Earth Science Analytics has completed a Missed Pay Prediction project using machine learning and big data analytics in the Northern North Sea.
Earth Science Analytics has completed a Missed Pay Prediction project using machine learning and big data analytics in the Northern North Sea.
In collaboration with the UK Oil and Gas Authority, the Oil and Gas Technology Centre and the Norwegian Petroleum Directorate and partner TAQA Bratani Limited, Earth Science Analytics has conducted and completed a case study on missed pay identification over 5000 plus wells in the Northern North Sea.

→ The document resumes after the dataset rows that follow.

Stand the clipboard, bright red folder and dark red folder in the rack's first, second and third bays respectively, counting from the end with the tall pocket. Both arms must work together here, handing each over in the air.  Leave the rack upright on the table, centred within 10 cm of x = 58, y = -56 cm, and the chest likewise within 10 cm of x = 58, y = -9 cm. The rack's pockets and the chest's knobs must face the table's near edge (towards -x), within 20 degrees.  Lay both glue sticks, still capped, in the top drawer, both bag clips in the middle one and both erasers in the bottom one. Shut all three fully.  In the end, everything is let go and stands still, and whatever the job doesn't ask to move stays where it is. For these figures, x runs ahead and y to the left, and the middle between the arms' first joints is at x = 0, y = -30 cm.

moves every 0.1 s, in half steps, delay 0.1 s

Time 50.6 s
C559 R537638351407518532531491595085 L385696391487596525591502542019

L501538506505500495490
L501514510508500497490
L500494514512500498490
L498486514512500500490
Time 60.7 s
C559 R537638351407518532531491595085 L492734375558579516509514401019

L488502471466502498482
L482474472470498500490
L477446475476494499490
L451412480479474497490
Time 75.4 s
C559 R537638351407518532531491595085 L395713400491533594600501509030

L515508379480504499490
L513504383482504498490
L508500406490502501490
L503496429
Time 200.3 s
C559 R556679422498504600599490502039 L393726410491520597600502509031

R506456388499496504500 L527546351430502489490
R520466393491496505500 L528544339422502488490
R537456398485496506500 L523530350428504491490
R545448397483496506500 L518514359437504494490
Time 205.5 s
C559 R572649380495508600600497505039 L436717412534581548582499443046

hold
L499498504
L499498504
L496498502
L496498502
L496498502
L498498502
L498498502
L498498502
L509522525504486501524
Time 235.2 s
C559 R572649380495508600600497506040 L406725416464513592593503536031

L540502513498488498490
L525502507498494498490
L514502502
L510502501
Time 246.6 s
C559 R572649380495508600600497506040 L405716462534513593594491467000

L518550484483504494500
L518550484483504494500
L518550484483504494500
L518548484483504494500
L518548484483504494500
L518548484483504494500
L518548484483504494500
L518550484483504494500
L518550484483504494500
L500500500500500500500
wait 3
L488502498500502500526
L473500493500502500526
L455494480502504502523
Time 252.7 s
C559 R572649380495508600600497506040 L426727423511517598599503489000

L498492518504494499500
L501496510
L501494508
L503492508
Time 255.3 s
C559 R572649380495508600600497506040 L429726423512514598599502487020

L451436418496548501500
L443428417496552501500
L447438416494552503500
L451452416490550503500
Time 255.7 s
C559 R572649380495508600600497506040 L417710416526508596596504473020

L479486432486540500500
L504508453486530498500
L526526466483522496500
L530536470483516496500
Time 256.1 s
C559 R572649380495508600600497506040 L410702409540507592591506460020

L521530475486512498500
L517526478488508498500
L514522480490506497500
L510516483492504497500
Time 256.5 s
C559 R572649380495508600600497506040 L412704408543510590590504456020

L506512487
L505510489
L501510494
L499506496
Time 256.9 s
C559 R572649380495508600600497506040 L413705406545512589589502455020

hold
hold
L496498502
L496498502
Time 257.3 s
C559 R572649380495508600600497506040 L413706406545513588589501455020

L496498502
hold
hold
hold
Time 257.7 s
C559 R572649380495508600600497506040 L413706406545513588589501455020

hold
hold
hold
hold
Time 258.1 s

The developed workflows consist of a comprehensive semi-automated quality control (QC) and well log editing steps followed by the implementation of machine learning algorithms to predict well log properties of interest e.g. porosity, HC saturation, lithology, reservoir and pay flags. The machine learning step itself includes various QC and uncertainty quantification measures ensuring the quality of the predictions. Earth Science Analytics has further developed visualization and analysis tools to interrogate and validate the findings with the necessary geological sense checks.
Earth Analytics CPO Ehsan Naeini, said: ‘Discovering missed pay zones has the potential to postpone costly decommissioning projects and provide new exploration targets. Missed pay can result from a multitude of factors including poor data quality and coverage, insufficient logging runs, poor petrophysical evaluation at time of discovery, a focus on the primary pay zone, and loss of knowledge due to company mergers or buyouts.’